Four high-speed cameras recorded 40,000 records of cardiac electrical activity when the revived tissue disappeared with a bang in the laboratory utensils. These cameras track electrical pulses to identify the source of signal interruption, which can make the heart beat too slowly, too fast or out of rhythm.
By visualizing the resurrected heart with more images and higher resolution than existing patients, scientists can build three-dimensional models and highly detailed heart charts, which can help medical professionals design more targeted methods to treat abnormal heartbeat. [Video of the donor's heart beating again in the laboratory]
In a healthy heart, the electric energy generated by a special heart tissue called the sinoatrial node will contract, resulting in a stable beating-according to the data of the Mayo Clinic, at rest, about 60 to 100 beats per minute. The heart rate is set by synchronously pumping into two upper chambers (called atria) and two lower chambers (called ventricles) of the heart.
Give me a shot. The interruption of ECG system will lead to abnormal heartbeat or arrhythmia. When unstable signals affect the atrium, arrhythmia called atrial fibrillation (AF) will occur. Vadim Fedoroff, an associate professor in the Department of Physiology and Cell Biology at Ohio State University and co-author, told Live Science that this is the most common form of arrhythmia, which may lead to stroke or heart failure.

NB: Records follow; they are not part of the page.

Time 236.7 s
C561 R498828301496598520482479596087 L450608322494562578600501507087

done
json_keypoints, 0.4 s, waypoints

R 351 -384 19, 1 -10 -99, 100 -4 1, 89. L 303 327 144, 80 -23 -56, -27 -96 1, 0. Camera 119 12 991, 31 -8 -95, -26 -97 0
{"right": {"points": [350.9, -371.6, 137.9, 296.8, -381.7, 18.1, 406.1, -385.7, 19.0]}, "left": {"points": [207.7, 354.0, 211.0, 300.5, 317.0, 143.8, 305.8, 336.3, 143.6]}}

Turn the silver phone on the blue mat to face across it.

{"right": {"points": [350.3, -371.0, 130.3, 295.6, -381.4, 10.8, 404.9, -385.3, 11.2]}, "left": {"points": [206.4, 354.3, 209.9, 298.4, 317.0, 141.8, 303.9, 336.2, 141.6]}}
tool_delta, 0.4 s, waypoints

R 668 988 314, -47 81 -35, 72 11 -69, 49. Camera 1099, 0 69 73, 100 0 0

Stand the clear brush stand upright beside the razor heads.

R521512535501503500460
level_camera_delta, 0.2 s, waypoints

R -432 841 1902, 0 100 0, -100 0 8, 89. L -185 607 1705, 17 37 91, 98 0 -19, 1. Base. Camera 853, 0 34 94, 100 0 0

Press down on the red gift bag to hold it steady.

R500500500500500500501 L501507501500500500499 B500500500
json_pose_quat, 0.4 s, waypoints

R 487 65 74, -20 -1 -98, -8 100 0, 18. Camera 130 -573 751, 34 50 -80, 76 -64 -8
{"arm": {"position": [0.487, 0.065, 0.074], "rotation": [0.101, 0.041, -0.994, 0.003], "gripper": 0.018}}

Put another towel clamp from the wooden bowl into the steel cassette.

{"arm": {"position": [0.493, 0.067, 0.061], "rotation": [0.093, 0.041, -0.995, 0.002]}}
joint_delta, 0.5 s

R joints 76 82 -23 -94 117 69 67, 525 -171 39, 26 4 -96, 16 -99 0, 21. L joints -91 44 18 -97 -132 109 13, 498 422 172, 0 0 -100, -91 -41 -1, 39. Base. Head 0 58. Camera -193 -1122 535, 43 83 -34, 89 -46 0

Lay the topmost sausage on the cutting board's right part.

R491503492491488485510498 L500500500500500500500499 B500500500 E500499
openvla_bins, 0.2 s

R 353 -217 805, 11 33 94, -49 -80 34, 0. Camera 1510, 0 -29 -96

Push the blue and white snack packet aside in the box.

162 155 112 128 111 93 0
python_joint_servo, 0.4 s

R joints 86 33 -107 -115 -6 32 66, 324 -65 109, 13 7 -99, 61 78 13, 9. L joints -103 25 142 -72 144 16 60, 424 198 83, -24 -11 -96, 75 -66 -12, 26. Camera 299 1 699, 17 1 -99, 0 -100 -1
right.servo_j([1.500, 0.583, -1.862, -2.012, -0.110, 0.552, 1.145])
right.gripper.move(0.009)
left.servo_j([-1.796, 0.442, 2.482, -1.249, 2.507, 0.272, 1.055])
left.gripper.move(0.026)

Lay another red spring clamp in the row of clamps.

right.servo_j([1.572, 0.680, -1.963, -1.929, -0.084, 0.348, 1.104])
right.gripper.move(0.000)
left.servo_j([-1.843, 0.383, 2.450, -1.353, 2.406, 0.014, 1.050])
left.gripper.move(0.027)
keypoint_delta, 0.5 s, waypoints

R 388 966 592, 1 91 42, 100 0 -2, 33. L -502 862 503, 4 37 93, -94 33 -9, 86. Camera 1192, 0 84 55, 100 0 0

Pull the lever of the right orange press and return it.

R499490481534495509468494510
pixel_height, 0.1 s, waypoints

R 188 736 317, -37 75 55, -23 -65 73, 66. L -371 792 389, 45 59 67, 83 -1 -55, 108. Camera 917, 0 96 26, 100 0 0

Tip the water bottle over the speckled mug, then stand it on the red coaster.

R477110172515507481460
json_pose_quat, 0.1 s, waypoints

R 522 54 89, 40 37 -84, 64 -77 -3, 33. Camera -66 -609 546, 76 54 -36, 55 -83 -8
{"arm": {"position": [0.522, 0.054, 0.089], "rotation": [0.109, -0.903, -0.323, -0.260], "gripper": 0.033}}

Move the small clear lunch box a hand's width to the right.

Surgeons use a technique called ablation to treat atrial fibrillation-once they have a general understanding of the source of chaotic electrical activity, they will place electrodes inside the heart and deliver targeted electrical pulses, which will leave scars in destructive areas and prevent wayward signals.
Researchers at Wechs Medical Center of American State University in Ohio have developed a technology to restore some donated human hearts in the laboratory to find the hidden source of arrhythmia. Fedoroff said, however, doctors' views on energy pulses passing through the hearts of living patients are limited, because clinical imaging technology can only capture the records of 200 hearts from one side at a time. Therefore, ablation may miss the target, the representative of OSU said in a statement. The success rate of ablation is about 70%, which often requires repeated treatment. However, Fedoroff and his colleagues have developed a breakthrough technology that can generate 40,000 3D high-resolution images of the heart and atrium in a laboratory environment. It provides a more accurate view of heart structure and electrical activity, and can provide a better opportunity for cardiac surgeons to intercept unreliable signals. [Heart disease: types, prevention and treatment]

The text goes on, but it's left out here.